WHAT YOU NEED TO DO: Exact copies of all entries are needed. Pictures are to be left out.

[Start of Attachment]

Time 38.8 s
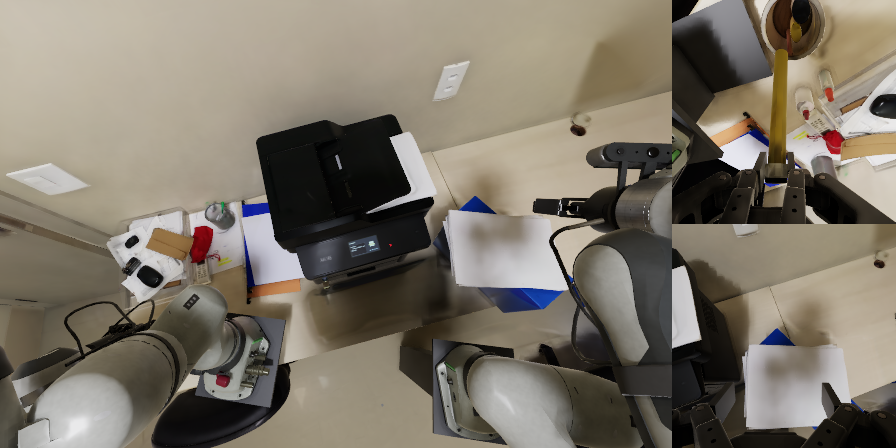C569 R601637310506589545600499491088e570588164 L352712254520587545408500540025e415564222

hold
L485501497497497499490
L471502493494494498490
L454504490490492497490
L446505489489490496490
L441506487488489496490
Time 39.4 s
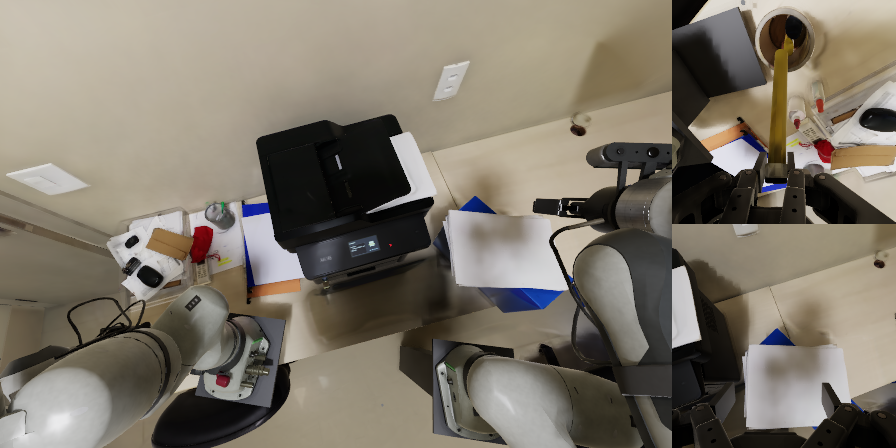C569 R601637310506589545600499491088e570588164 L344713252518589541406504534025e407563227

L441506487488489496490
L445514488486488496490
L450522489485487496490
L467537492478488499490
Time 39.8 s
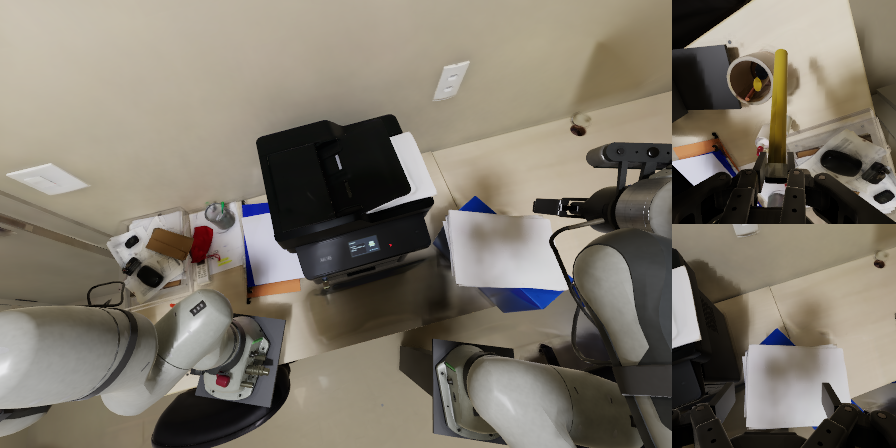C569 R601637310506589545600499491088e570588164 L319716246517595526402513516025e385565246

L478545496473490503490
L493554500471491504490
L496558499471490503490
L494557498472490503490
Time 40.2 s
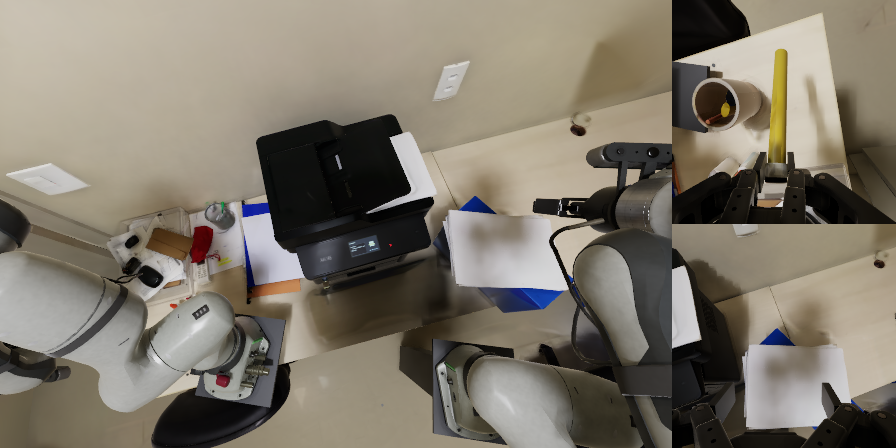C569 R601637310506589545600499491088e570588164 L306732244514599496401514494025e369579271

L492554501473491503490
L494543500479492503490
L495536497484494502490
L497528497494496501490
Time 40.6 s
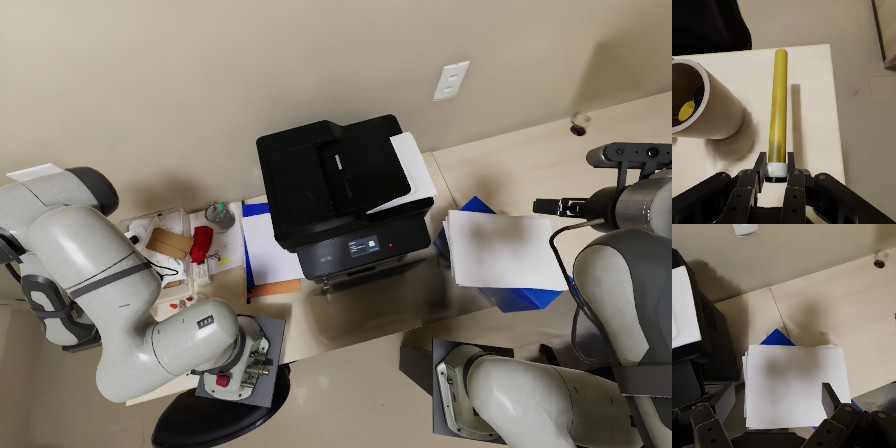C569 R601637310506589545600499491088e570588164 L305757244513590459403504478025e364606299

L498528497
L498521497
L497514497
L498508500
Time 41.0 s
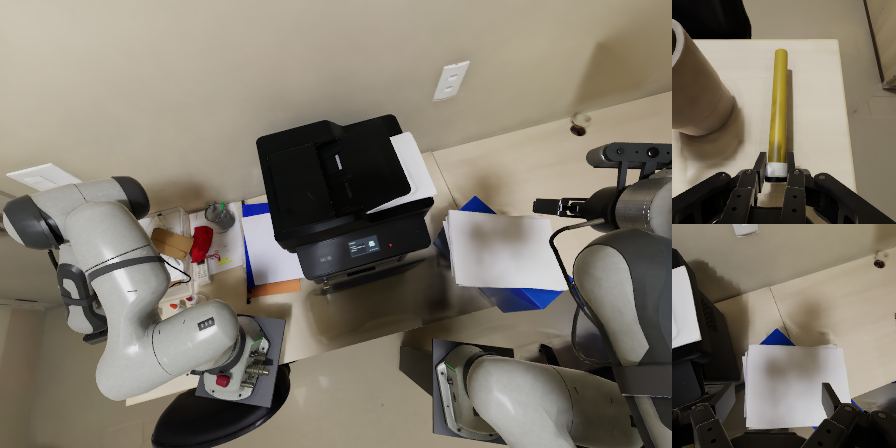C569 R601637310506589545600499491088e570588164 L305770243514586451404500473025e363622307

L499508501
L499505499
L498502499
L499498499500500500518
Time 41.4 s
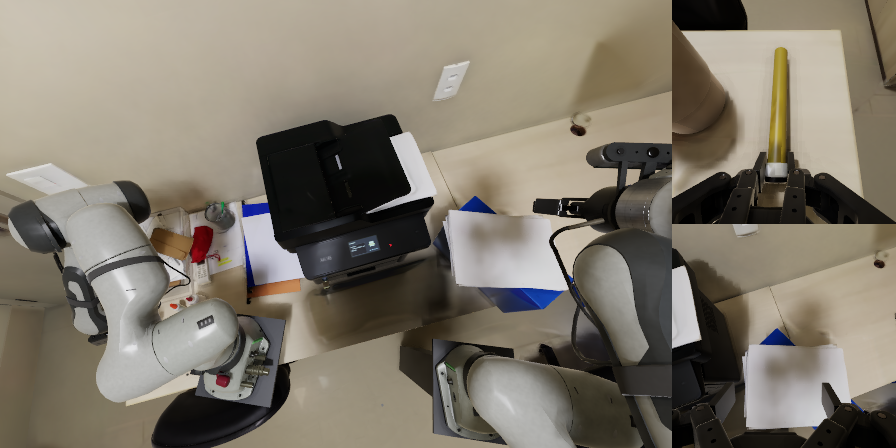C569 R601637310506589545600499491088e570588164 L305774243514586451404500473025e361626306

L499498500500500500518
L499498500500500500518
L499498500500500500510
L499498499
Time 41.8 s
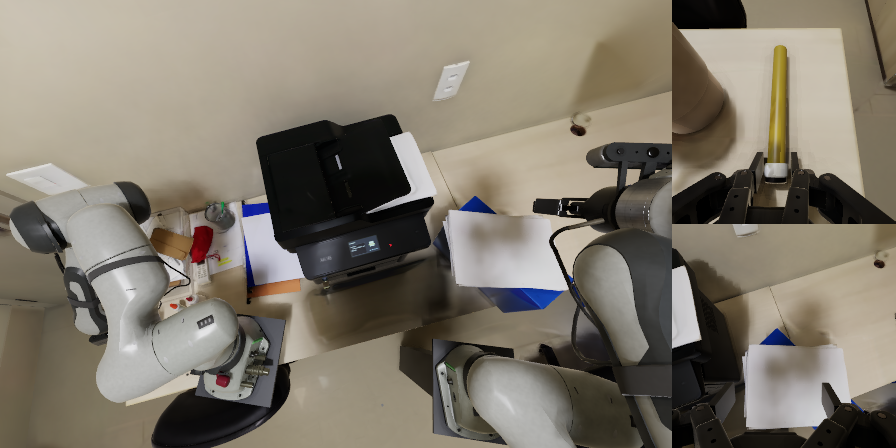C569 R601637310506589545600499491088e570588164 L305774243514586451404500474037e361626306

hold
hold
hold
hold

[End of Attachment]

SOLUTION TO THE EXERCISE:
Time 38.8 s
C569 R601637310506589545600499491088e570588164 L352712254520587545408500540025e415564222

hold
L485501497497497499490
L471502493494494498490
L454504490490492497490
L446505489489490496490
L441506487488489496490
Time 39.4 s
C569 R601637310506589545600499491088e570588164 L344713252518589541406504534025e407563227

L441506487488489496490
L445514488486488496490
L450522489485487496490
L467537492478488499490
Time 39.8 s
C569 R601637310506589545600499491088e570588164 L319716246517595526402513516025e385565246

L478545496473490503490
L493554500471491504490
L496558499471490503490
L494557498472490503490
Time 40.2 s
C569 R601637310506589545600499491088e570588164 L306732244514599496401514494025e369579271

L492554501473491503490
L494543500479492503490
L495536497484494502490
L497528497494496501490
Time 40.6 s
C569 R601637310506589545600499491088e570588164 L305757244513590459403504478025e364606299

L498528497
L498521497
L497514497
L498508500
Time 41.0 s
C569 R601637310506589545600499491088e570588164 L305770243514586451404500473025e363622307

L499508501
L499505499
L498502499
L499498499500500500518
Time 41.4 s
C569 R601637310506589545600499491088e570588164 L305774243514586451404500473025e361626306

L499498500500500500518
L499498500500500500518
L499498500500500500510
L499498499
Time 41.8 s
C569 R601637310506589545600499491088e570588164 L305774243514586451404500474037e361626306

hold
hold
hold
hold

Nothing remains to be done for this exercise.